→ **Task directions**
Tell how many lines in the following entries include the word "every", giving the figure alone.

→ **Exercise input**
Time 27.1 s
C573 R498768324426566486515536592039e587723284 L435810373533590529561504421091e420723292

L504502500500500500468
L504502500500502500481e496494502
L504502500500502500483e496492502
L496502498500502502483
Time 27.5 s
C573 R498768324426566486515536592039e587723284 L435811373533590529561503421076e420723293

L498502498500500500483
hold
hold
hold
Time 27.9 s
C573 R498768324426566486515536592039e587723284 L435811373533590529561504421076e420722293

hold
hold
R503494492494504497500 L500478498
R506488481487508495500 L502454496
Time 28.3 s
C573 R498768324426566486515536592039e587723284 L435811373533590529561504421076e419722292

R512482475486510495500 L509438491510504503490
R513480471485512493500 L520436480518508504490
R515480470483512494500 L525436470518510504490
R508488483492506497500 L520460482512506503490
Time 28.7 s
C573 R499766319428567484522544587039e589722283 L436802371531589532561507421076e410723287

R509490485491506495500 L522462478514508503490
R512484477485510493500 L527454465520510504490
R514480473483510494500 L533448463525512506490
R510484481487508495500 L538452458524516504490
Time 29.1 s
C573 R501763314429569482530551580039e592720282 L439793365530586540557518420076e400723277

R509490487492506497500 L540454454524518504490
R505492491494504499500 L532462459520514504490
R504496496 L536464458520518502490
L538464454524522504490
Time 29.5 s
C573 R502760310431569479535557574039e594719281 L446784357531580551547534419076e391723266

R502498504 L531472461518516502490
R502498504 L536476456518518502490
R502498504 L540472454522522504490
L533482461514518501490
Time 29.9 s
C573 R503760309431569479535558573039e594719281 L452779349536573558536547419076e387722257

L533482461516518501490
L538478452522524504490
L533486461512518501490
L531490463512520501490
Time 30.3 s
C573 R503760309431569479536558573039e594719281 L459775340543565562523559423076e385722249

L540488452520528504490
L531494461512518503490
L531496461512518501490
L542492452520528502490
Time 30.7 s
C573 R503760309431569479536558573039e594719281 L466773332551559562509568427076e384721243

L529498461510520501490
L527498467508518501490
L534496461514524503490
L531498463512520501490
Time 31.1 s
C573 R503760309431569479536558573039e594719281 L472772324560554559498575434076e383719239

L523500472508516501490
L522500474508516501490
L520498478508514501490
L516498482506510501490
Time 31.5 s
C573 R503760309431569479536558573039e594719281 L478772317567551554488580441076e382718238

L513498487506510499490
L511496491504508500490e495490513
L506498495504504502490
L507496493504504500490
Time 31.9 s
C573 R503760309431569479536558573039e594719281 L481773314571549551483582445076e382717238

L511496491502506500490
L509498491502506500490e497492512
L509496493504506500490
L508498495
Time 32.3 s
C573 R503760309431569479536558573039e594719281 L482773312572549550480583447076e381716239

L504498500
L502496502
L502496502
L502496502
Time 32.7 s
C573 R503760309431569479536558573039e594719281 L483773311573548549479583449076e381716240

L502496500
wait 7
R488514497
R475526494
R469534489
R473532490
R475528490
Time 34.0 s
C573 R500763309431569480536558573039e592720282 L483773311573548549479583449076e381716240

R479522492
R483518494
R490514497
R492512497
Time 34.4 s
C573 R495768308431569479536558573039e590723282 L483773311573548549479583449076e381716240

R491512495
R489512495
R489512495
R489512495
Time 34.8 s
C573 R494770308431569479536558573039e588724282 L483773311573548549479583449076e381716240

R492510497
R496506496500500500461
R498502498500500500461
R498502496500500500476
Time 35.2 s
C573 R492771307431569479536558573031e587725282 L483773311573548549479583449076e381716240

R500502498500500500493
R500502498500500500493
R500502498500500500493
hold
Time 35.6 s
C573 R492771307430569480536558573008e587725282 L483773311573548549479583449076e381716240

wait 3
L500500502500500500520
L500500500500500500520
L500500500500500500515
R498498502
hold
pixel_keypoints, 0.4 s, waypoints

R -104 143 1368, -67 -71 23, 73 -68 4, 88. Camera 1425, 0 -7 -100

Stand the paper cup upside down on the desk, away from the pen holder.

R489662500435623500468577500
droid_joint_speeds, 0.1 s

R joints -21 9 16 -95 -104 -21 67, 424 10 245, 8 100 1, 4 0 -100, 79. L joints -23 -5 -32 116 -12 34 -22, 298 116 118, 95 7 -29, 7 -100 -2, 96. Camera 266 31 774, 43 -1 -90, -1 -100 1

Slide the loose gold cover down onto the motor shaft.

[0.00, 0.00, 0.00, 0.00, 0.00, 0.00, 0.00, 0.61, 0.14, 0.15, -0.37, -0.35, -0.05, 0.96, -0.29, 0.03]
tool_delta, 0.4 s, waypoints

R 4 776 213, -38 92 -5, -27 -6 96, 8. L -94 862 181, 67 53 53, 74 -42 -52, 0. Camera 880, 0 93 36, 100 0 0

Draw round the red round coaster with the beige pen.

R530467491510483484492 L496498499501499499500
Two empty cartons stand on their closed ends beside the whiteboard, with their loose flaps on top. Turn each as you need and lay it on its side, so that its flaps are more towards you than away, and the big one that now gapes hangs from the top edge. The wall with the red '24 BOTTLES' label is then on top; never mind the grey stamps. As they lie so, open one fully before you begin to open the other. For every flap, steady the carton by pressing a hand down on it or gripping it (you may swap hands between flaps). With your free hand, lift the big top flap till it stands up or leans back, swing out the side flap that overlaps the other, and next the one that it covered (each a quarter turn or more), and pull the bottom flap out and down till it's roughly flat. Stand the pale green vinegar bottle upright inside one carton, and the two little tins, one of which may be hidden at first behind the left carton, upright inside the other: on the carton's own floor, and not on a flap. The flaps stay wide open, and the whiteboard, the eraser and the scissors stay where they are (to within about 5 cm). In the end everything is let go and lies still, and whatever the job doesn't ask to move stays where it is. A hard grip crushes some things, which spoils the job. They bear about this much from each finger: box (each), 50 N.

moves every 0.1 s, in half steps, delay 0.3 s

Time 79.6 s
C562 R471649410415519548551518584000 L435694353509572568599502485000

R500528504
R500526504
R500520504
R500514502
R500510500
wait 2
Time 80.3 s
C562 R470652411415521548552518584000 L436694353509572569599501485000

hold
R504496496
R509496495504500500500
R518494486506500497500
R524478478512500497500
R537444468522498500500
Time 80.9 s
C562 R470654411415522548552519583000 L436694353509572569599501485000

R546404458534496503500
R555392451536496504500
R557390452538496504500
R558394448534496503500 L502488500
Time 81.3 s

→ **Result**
2